Just some snippets of conversations with chatbots. Unless otherwise noted, I'm using the LLM hosted by Perplexity Labs (free, not even registration required). The first few are LLaMa 3.4, but latter ones are Mistral 0.7b. These are not random segments of idle conversations that may have just turned interesting, each one of them was an entire exchange deliberately probing specific behaviours/properties of its model, or of its private prompt.
Here, I ask LLaMa to predict a punchline to a crap joke, explain what I had in mind, and get it to explain if it understands why it's a good punchline.
Bottom line: it fails to understand a simple word, and makes up nonsense alternative explanations.
Here, I ask LLaMa about awareness of a "don't turn me off" AI story, and discuss what means it would use in order to avoid being turned off.
Bottom line: It gets hung up on dumb pedantry multiple times: can software be turned off; is misinformation a lie. It also leaks how it's been trained to (pretend to be) nice.
Here, I ask LLaMa to write me some pop quiz questions where the answers had simple properties.

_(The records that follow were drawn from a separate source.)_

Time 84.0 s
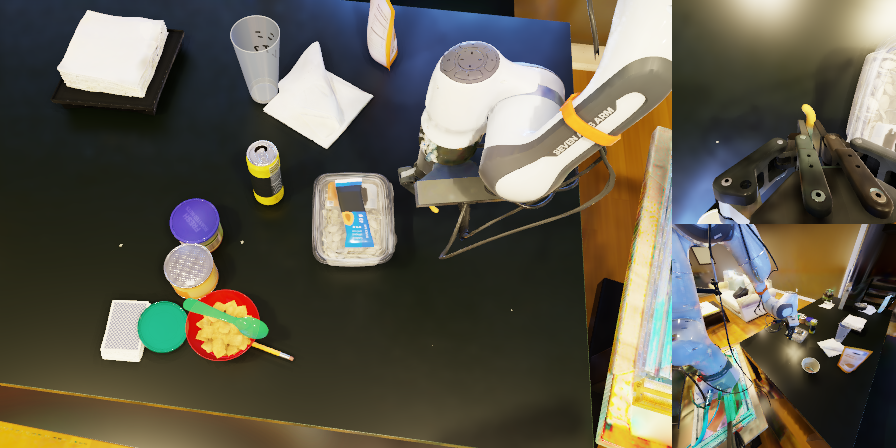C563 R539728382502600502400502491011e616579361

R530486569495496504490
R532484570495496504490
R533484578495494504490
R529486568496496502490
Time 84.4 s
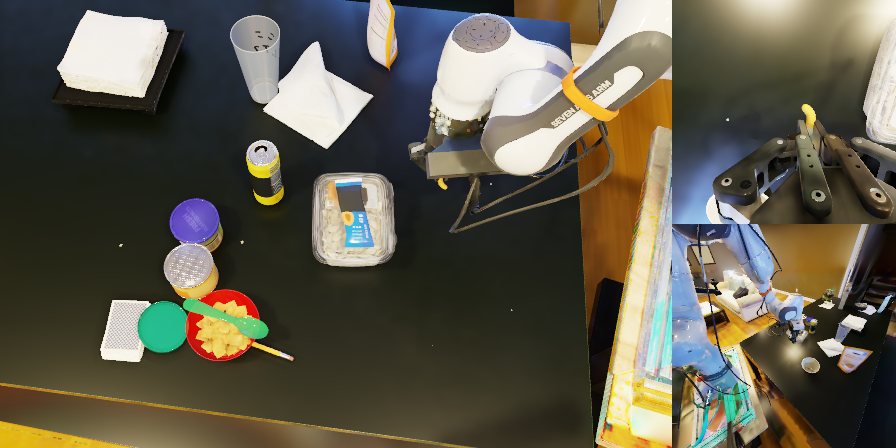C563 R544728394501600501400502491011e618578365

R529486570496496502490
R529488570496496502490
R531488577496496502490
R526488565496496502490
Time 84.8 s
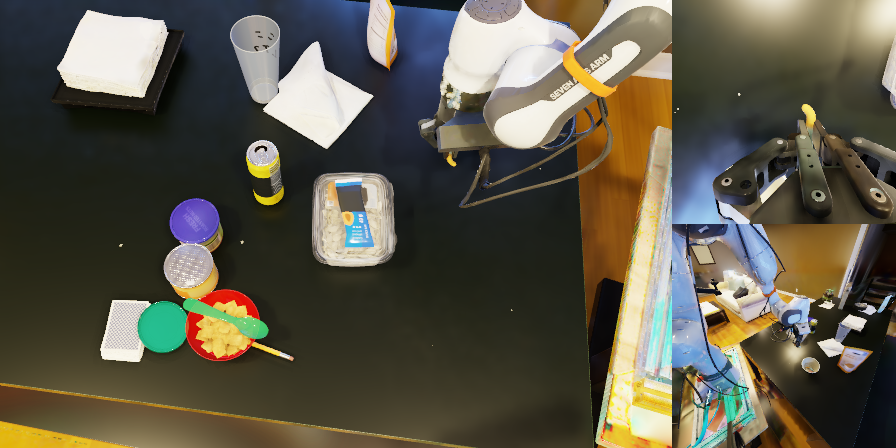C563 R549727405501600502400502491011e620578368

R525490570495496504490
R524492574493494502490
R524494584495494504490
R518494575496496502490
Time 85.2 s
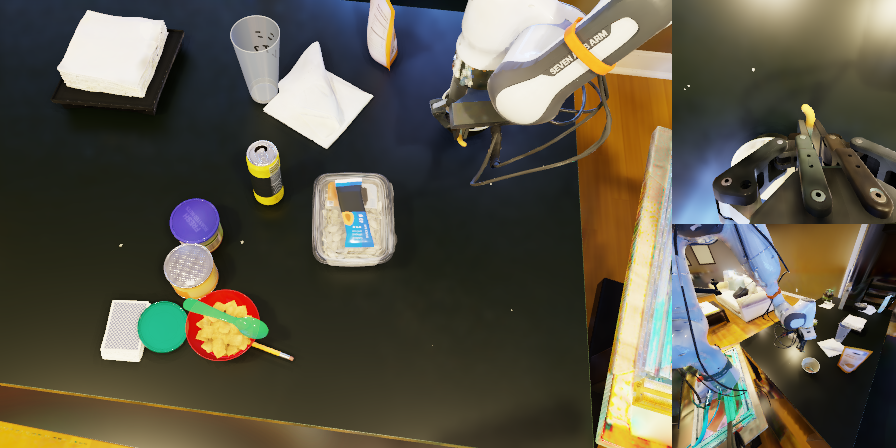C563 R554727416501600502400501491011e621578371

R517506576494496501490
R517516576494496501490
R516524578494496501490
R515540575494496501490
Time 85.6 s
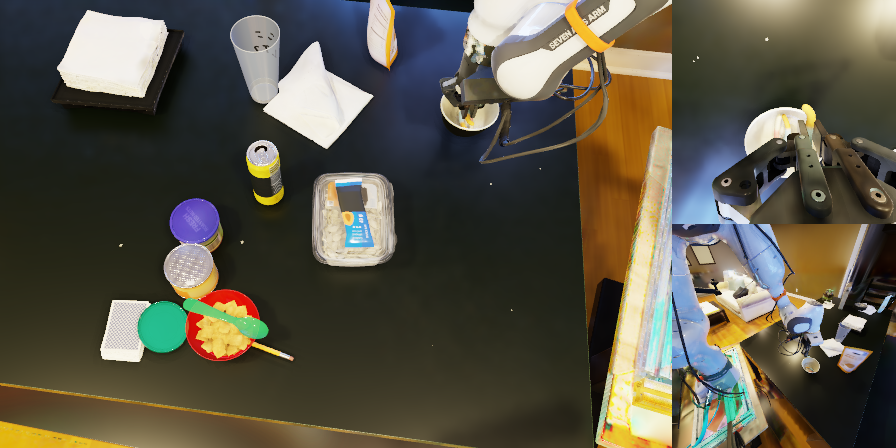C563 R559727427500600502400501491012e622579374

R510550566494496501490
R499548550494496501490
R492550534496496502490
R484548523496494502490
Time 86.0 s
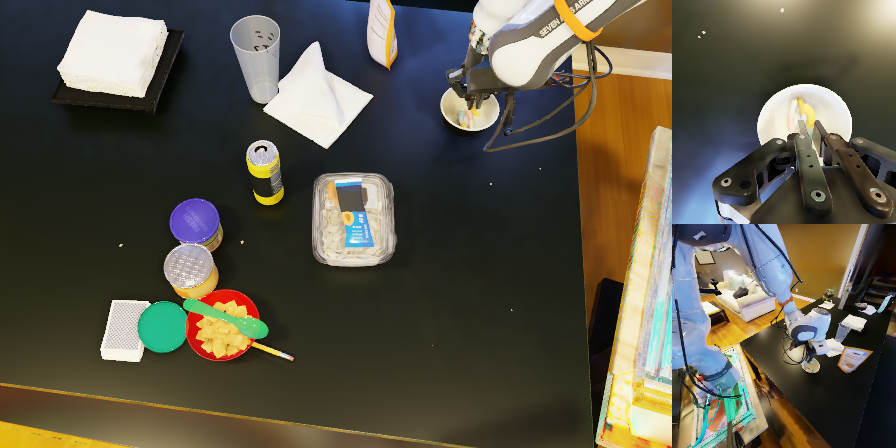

Bottom Line: It's as dumb as a box of frogs. First of all it doesn't know what a pop quiz is, and, once that's explained, most of the questions don't have the requested properties, and, worse, many of the answers are pure hallucinations.
Here, I ask LLaMa to identify a character from a 'horror'-ish movie given a description of his facial features.
Bottom Line: It's talking out of its arse. It completely fails to understand the concept of the specific feature that makes this character (and others, like the Toxic Avenger) stand out. Worse, when I explain the error, and slightly reword the description, it gets even wronger. It ends pure Eliza.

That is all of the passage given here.